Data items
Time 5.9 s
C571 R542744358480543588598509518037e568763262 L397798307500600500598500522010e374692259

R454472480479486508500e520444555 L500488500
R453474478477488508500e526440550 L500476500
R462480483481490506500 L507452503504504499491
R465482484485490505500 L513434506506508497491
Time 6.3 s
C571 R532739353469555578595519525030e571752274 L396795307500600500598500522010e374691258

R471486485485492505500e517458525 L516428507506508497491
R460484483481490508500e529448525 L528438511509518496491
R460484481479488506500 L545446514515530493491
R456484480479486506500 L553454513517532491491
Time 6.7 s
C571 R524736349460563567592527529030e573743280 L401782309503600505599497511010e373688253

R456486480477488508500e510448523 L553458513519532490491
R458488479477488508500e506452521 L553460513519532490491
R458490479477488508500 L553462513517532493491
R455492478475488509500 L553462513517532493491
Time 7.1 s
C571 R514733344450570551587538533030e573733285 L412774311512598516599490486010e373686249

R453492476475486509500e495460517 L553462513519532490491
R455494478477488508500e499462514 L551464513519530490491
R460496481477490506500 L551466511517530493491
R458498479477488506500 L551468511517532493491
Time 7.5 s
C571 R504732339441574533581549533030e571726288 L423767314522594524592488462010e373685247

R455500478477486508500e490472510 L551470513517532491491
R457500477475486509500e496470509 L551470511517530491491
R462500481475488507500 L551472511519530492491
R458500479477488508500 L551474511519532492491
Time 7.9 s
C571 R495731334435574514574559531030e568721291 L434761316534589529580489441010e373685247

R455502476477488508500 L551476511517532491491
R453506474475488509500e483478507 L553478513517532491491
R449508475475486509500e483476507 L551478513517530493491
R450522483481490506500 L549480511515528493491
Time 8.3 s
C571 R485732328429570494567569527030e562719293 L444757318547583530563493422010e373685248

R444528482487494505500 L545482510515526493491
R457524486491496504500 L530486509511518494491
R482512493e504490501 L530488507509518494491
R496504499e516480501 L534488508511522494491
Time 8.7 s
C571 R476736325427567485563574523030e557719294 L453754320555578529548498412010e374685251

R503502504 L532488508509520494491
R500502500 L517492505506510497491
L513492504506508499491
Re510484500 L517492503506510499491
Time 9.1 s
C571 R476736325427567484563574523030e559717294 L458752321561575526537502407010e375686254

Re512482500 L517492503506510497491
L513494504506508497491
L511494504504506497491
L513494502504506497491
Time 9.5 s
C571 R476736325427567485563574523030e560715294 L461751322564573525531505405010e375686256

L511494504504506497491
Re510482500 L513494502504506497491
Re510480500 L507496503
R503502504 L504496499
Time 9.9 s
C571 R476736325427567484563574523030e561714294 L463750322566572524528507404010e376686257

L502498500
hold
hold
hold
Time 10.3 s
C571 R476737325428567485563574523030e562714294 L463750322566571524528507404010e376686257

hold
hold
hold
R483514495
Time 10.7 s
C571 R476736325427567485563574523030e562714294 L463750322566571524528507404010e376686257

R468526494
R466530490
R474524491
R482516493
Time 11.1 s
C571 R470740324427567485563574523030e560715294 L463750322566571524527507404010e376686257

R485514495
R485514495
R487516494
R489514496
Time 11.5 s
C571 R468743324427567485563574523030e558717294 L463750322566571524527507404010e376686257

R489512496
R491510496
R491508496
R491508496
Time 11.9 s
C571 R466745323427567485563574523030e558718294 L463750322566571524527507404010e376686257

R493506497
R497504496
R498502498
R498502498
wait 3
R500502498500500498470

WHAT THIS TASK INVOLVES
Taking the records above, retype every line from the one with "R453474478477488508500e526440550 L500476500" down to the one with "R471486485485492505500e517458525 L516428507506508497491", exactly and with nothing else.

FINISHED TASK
R453474478477488508500e526440550 L500476500
R462480483481490506500 L507452503504504499491
R465482484485490505500 L513434506506508497491
Time 6.3 s
C571 R532739353469555578595519525030e571752274 L396795307500600500598500522010e374691258

R471486485485492505500e517458525 L516428507506508497491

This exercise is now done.